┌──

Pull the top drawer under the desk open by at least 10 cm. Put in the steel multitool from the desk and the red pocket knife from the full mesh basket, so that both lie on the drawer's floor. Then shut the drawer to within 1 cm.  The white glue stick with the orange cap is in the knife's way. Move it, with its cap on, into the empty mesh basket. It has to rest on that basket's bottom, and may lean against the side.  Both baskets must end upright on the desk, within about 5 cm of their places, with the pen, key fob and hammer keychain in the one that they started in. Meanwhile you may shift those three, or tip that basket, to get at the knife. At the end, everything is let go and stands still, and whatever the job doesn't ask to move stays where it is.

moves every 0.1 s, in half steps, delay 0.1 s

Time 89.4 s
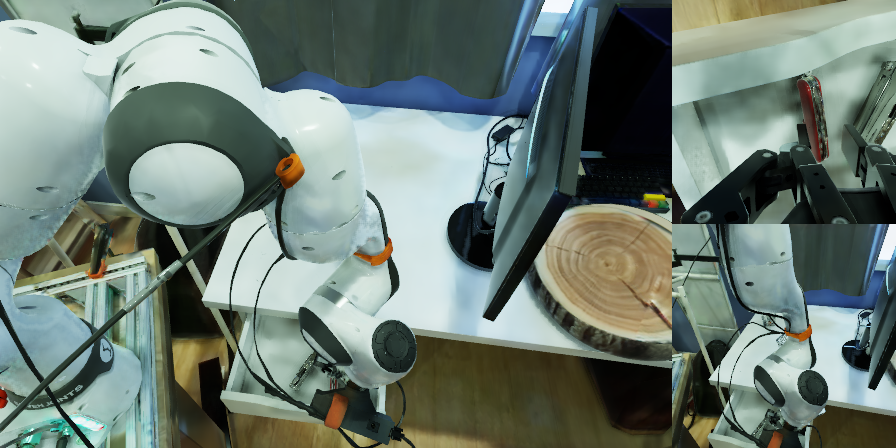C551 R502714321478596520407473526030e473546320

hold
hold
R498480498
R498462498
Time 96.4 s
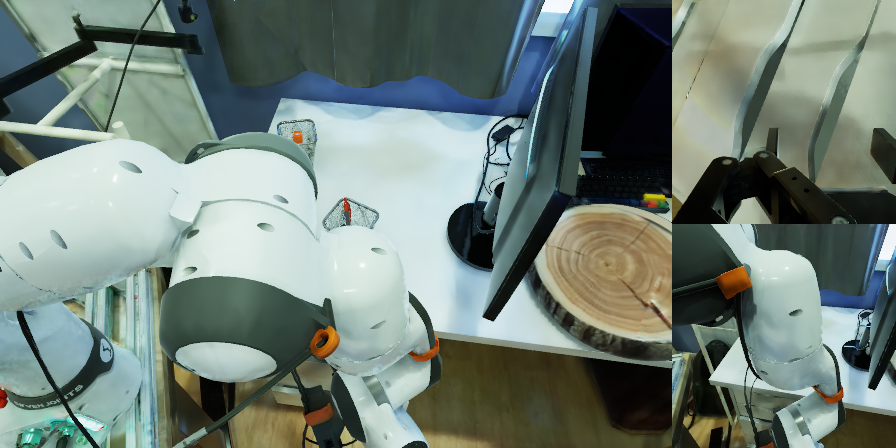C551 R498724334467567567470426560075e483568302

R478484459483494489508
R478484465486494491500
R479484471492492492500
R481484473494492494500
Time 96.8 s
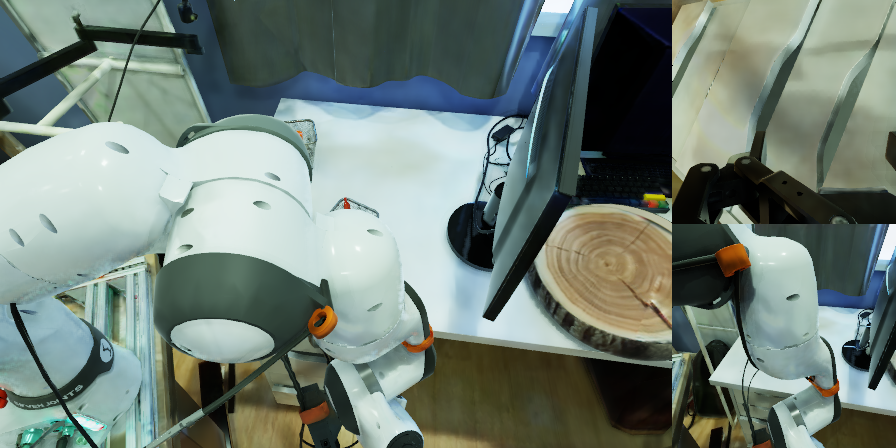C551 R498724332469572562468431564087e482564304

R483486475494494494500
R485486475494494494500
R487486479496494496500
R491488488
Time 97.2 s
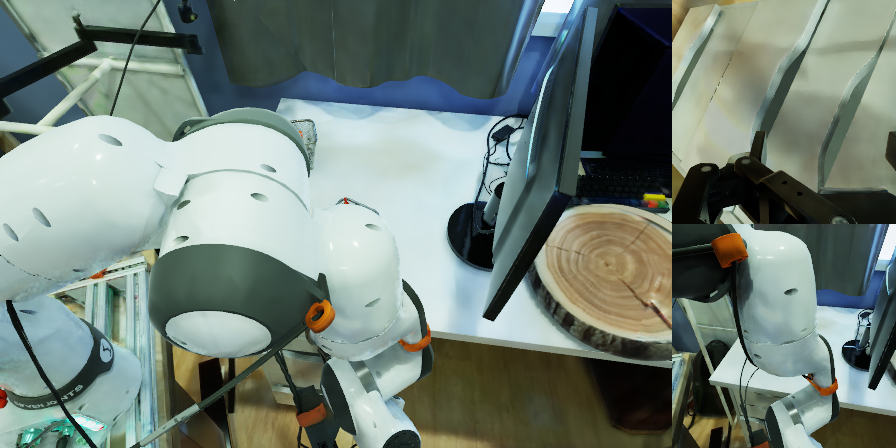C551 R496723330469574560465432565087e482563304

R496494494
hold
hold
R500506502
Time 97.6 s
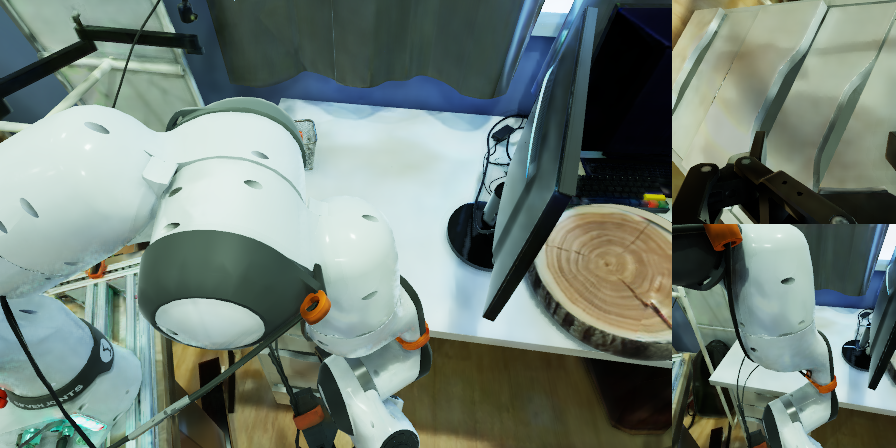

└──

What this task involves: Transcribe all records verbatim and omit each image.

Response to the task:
Pull the top drawer under the desk open by at least 10 cm. Put in the steel multitool from the desk and the red pocket knife from the full mesh basket, so that both lie on the drawer's floor. Then shut the drawer to within 1 cm.  The white glue stick with the orange cap is in the knife's way. Move it, with its cap on, into the empty mesh basket. It has to rest on that basket's bottom, and may lean against the side.  Both baskets must end upright on the desk, within about 5 cm of their places, with the pen, key fob and hammer keychain in the one that they started in. Meanwhile you may shift those three, or tip that basket, to get at the knife. At the end, everything is let go and stands still, and whatever the job doesn't ask to move stays where it is.

moves every 0.1 s, in half steps, delay 0.1 s

Time 89.4 s
C551 R502714321478596520407473526030e473546320

hold
hold
R498480498
R498462498
Time 96.4 s
C551 R498724334467567567470426560075e483568302

R478484459483494489508
R478484465486494491500
R479484471492492492500
R481484473494492494500
Time 96.8 s
C551 R498724332469572562468431564087e482564304

R483486475494494494500
R485486475494494494500
R487486479496494496500
R491488488
Time 97.2 s
C551 R496723330469574560465432565087e482563304

R496494494
hold
hold
R500506502
Time 97.6 s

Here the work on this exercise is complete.